There are revelations, too: who knew Hugh was a passionate windsurfer? In a letterpress print commissioned by his NCA colleagues and presented to him in July, there appears the line ‘Surfer of many kinds of wave’. It captures not just Hugh’s skill in balancing body, sail and board on the eternal yin-yang waves, but also his original research activities – he got his PhD in fluid mechanics before falling in love with acupuncture – and most of all, his uncanny ability to surf a well-chosen metaphorical wave at precisely the right moment. Without that ability, acupuncture would be a smaller, less well-known, and much less respected medicine; we’re delighted to know that Hugh chose that line to appear on his headstone.
Hugh was very moved by the book. He told us it made him laugh, and cry, and above all it made him ‘feel very loved’. That’s a small solace for everyone who contributed: we were able to tell him a little of what he meant to us, before he left us. And we know that he heard us, and that he understood.

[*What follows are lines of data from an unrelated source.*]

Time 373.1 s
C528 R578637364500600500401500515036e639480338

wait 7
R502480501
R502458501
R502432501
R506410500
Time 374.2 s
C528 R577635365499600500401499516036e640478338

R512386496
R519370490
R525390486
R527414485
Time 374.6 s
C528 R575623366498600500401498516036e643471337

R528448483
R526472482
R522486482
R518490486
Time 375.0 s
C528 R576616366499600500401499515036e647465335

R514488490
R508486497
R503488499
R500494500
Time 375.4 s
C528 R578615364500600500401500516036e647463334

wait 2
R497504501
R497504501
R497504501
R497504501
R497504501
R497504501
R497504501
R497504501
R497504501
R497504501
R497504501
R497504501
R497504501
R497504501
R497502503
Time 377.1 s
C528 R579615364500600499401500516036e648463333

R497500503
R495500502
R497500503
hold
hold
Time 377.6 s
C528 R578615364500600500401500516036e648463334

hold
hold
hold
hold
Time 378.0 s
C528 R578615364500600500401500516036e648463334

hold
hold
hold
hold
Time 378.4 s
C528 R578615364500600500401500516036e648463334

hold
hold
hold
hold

The final word goes to Peter Delaney, Australian acupuncturist and long-term friend of Hugh’s, who wrote: ‘Don’t cry because it’s over; smile because it happened.’ And so, smiling, we say: thank you, Hugh, for everything you gave. We have cause to remember you every day.
Karen Charlesworth Member: North Yorkshire
A PDF version of Hugh MacPherson’s celebration book can be downloaded from the NCA celebration website, where you can also watch a short video filmed in July, in which NCA principal Richard Blackwell presents Hugh with the book and the letterpress print.